Compared to many industries, cybersecurity operates in a highly adversarial environment, with organizations investing huge levels of time, money and resources into defeating a range of determined threat actors. If that weren’t enough, security teams are pitted against highly motivated, well-organized criminal and nation-state groups who constantly shift tactics to gain the upper hand.
The result is that security teams are frequently inundated with alerts, false positives and negatives, which nevertheless, they are compelled to address rather than being allowed to concentrate on proactively securing their networks.
These cybersecurity professionals increasingly operate in a never-ending loop of event-driven reactionary behaviors, with many experiencing significant levels of stress or even burnout as a result. Collectively, these challenges prevent security teams from taking steps that would ultimately provide today’s enterprise environments with better protection.
So, how can organizations and their cybersecurity teams refocus their efforts toward proactive protection to ensure risks, vulnerabilities and attacks are addressed head-on?

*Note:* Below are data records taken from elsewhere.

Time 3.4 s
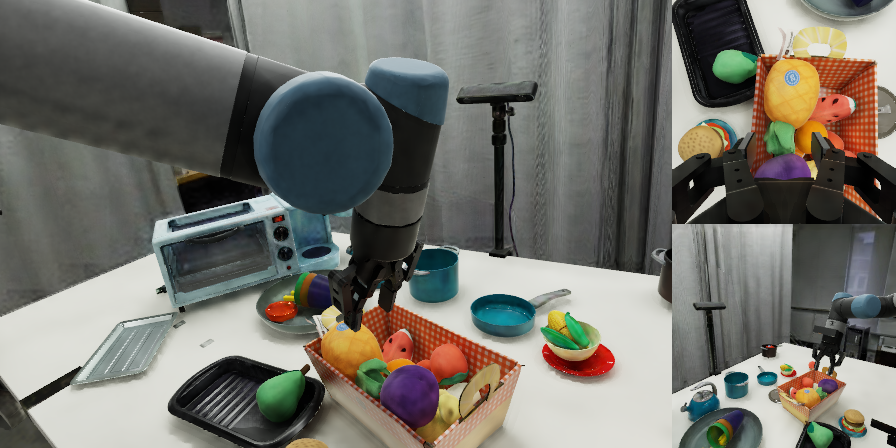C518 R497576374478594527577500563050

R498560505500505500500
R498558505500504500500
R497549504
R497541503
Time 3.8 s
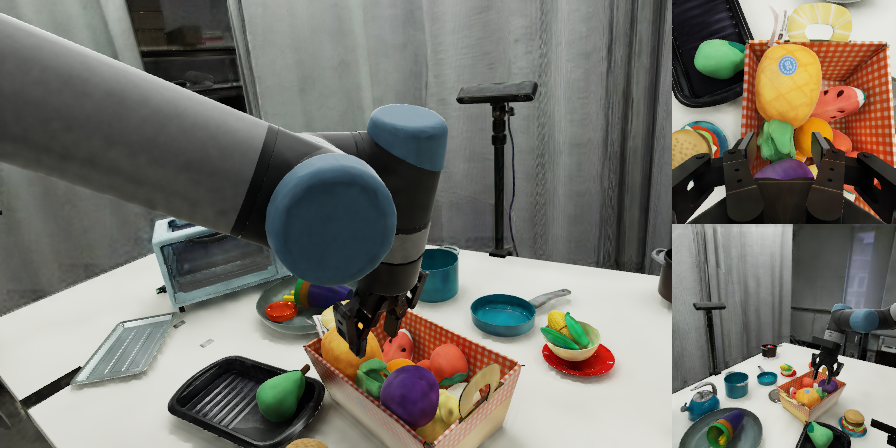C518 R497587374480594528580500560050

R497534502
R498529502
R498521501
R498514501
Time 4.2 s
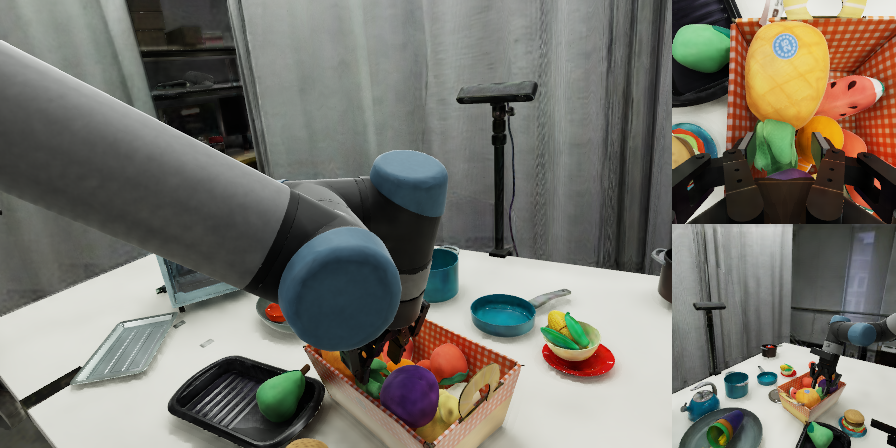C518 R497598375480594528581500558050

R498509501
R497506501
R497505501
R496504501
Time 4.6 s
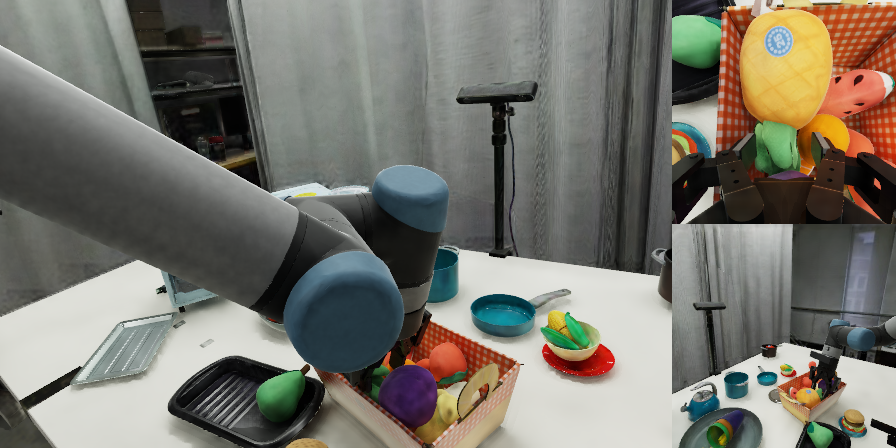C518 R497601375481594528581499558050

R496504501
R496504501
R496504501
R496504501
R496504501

By creating a baseline of typical user behavior patterns, it becomes much more practical to spot anomalies quickly and prevent major damage to a company’s infrastructure and data. Over time, profiles for specific users can be created that include their everyday habits — from what machines they log on to, when and from where to the network resources they access and their usage patterns of other key resources such as cloud applications. The daily activities of a user can then be compared to these historical patterns, and any abrupt changes to either the pattern or the volume will immediately cause an alert.

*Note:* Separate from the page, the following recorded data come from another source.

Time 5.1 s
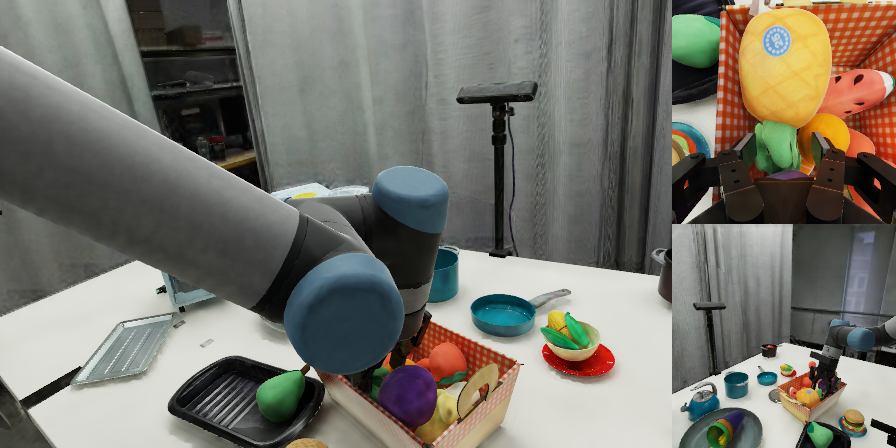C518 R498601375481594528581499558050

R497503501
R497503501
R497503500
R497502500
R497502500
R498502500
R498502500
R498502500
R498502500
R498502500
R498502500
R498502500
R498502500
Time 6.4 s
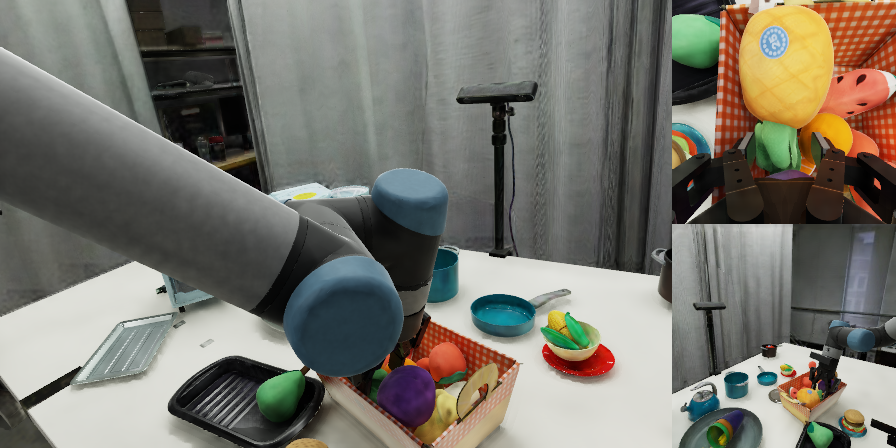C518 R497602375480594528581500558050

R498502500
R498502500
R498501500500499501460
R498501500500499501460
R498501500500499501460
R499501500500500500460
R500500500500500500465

Security teams can then set parameters for what typical daily network traffic looks like, providing crucial insight. This is particularly useful given everyday employees will undoubtedly be among the main targets for cybercriminals attempting to breach networks.
To deliver a proactive cybersecurity strategy as attacks increase in size, frequency, and sophistication, automating response has now become a ‘must-have’. For instance, if an organization continues to use time-consuming investigation and reporting procedures, monitoring baseline behaviors alone will remain ineffective.
Instead, organizations should implement incident response automation solutions that enable both rapid threat identification and implementation of countermeasures. In doing so, analysts can more effectively focus on proactive investigations, containment and mitigation actions, significantly increasing their productivity and impact — human brains for human problems.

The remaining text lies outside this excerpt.